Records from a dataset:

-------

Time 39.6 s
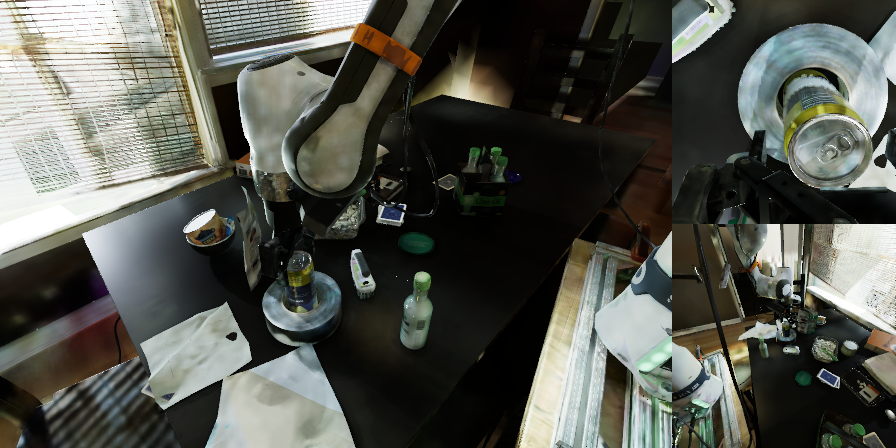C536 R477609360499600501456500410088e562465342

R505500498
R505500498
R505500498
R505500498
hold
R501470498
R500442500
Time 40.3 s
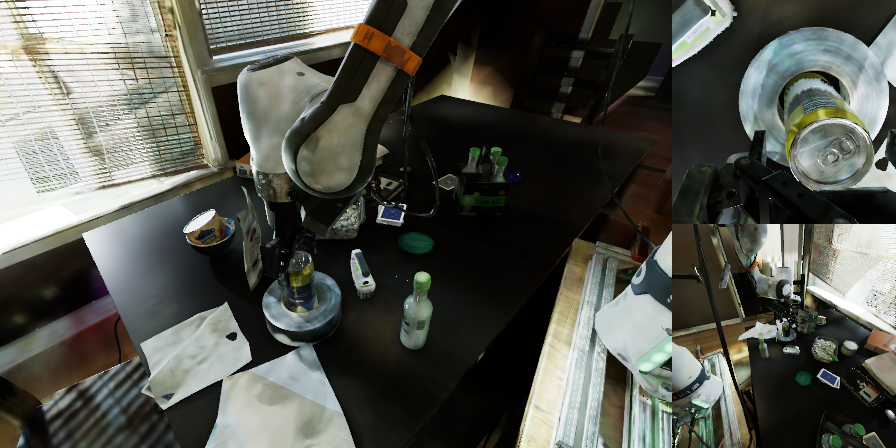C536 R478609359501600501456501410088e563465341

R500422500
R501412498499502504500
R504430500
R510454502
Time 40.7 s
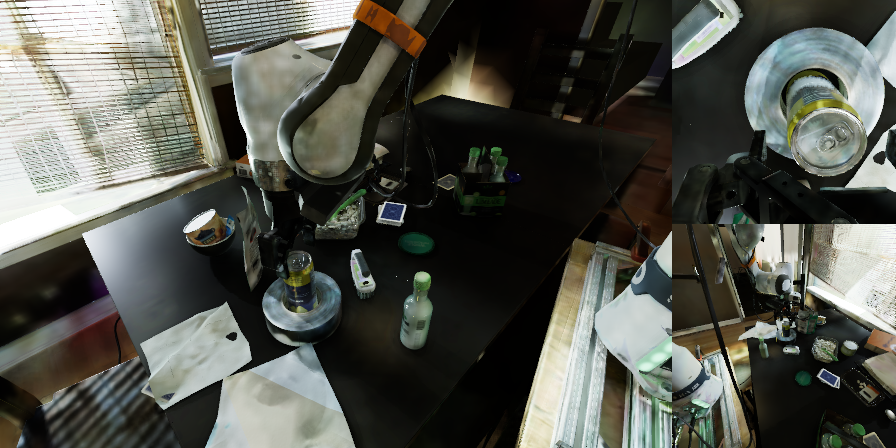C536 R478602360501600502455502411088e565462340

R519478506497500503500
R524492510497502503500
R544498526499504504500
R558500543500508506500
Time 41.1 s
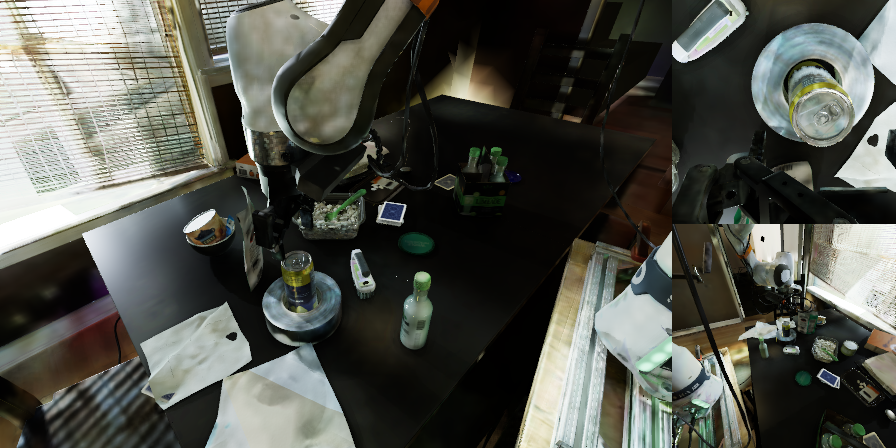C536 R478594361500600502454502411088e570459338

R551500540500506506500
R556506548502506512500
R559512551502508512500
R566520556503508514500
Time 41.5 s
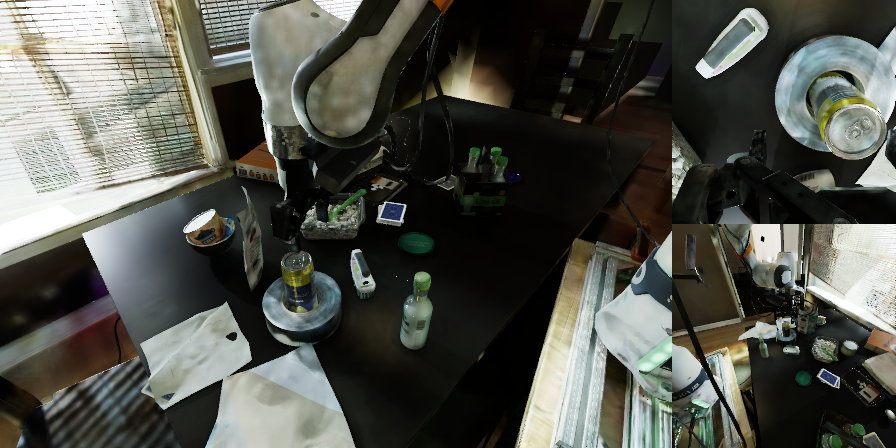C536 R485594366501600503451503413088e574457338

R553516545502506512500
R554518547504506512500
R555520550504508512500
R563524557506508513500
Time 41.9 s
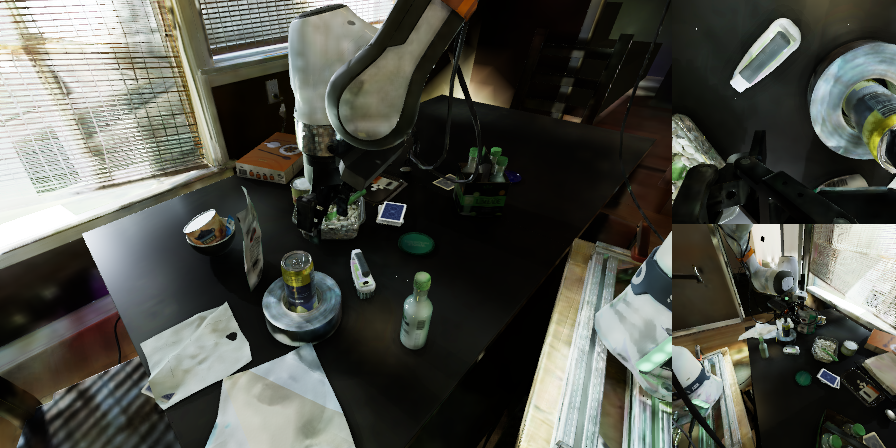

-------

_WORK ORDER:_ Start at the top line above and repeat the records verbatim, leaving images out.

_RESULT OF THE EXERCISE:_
Time 39.6 s
C536 R477609360499600501456500410088e562465342

R505500498
R505500498
R505500498
R505500498
hold
R501470498
R500442500
Time 40.3 s
C536 R478609359501600501456501410088e563465341

R500422500
R501412498499502504500
R504430500
R510454502
Time 40.7 s
C536 R478602360501600502455502411088e565462340

R519478506497500503500
R524492510497502503500
R544498526499504504500
R558500543500508506500
Time 41.1 s
C536 R478594361500600502454502411088e570459338

R551500540500506506500
R556506548502506512500
R559512551502508512500
R566520556503508514500
Time 41.5 s
C536 R485594366501600503451503413088e574457338

R553516545502506512500
R554518547504506512500
R555520550504508512500
R563524557506508513500
Time 41.9 s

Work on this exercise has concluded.